Saboteur Media

‘Word Is Bond’ Review: Book of Rhymes

Sacha Jenkins is the hero hip-hop needed. While his rap documentary, “Word Is Bond,” indicates he’s a first-rate nonfiction filmmaker, it also establishes him as the critic-champion of a movement, much in the way that, say, Clement Greenberg served Abstract Expressionism, or the French Nouvelle Vague critics rescued the underrated auteurs of Hollywood. He explores, explains and identifies an oft-derided genre as something with a creative ethic, aesthetic standards, a nomenclature, a literary foundation. It’s an ennobling movie, and also happens to be quite watchable.

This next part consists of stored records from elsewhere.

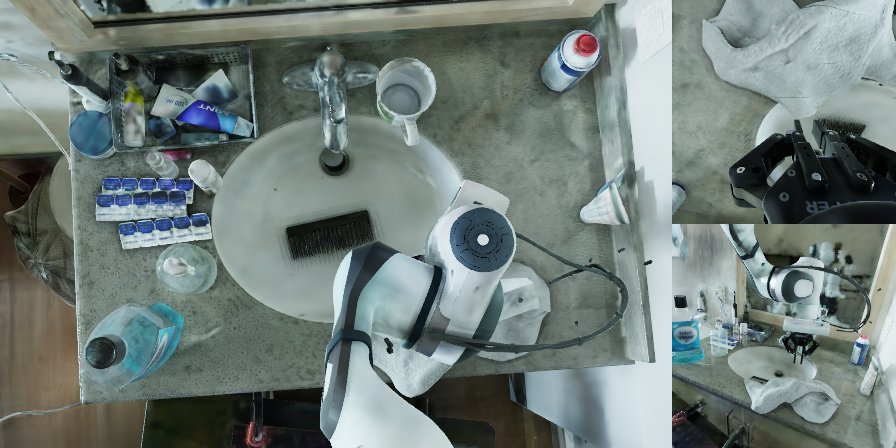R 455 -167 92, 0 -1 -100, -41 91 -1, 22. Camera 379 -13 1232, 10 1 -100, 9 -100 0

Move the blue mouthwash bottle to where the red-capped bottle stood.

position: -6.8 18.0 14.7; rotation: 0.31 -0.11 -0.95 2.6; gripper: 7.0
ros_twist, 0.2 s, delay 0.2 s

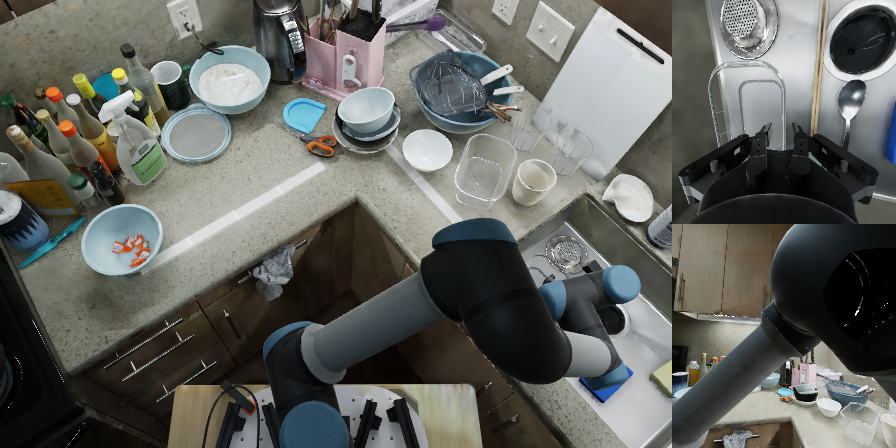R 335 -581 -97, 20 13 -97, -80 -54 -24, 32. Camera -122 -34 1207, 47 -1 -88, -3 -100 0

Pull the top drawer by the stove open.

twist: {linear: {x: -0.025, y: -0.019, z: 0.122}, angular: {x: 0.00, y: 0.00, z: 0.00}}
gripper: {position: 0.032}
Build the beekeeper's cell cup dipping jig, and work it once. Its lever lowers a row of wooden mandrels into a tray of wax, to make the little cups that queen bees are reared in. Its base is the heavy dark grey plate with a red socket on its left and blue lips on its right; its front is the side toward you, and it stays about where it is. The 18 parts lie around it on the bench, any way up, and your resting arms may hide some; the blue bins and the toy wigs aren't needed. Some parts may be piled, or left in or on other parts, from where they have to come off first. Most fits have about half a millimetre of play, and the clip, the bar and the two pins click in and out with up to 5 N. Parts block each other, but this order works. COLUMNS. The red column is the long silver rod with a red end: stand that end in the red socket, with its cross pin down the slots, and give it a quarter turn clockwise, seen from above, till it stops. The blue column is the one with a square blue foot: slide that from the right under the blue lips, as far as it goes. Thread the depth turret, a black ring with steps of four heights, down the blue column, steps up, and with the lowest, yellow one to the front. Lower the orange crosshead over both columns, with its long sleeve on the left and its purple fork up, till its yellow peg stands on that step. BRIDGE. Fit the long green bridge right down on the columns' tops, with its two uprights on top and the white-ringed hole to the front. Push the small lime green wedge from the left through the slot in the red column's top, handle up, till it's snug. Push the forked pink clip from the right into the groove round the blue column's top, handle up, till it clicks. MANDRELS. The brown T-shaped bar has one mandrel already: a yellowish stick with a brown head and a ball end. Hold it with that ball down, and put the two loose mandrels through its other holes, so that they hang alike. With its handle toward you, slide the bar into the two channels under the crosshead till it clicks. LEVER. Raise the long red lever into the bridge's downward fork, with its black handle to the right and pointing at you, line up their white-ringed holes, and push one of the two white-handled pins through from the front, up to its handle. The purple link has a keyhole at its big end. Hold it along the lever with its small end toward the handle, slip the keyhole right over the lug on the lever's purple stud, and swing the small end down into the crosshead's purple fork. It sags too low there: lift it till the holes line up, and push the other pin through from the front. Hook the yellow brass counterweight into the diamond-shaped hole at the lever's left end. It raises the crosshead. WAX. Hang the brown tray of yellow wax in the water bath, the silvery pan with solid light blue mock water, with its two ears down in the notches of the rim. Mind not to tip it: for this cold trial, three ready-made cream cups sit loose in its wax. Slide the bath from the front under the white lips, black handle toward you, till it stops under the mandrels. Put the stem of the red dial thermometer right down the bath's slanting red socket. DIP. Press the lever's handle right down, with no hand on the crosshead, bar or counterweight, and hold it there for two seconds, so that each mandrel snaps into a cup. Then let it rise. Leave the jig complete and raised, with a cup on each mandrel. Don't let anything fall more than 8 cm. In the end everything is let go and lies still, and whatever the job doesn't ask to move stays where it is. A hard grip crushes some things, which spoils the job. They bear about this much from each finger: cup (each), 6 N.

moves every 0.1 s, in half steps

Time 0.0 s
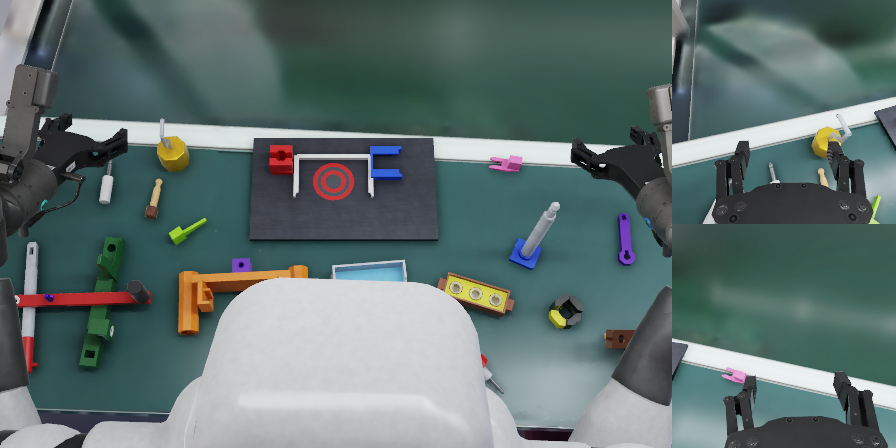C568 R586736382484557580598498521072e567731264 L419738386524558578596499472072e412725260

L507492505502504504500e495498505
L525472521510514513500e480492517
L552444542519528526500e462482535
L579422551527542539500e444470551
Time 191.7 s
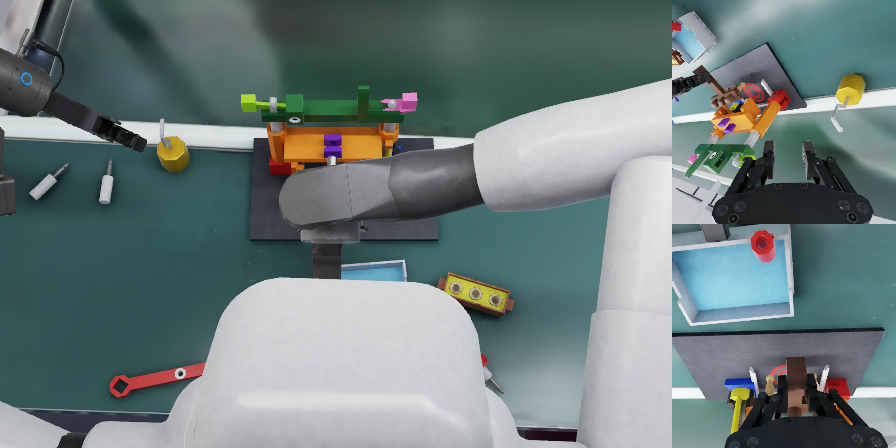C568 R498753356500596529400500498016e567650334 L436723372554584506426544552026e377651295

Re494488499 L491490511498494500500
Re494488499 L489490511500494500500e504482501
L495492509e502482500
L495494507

Mr. Jenkins doesn’t enter the picture himself, nor does he approach many of the obvious names in the rap pantheon—the points made by several of the MCs he does talk to are about the purity and honesty of the lyric, what they feel is the abhorrent practice of rapping ghostwritten words and the compromises wrought by celebrity. The director allows the artists to do the talking, and while this writer is no authority, the cast list seems to have been limited to those whose work has made a significant difference to the form—from older artists like Rakim, Freeway and Nas to the anarchic Flatbush Zombies, J. Cole and the startling Anderson .Paak, who combines his rhymes with some very decent drumming and even the occasional melody. 

“Word Is Bond” is not a history, or even a survey of rap; some of the omissions are curious, and obvious. But it’s always perilous to try and capture the creative process of one medium through another—many films have failed to do just that. Mr. Jenkins pulls it off.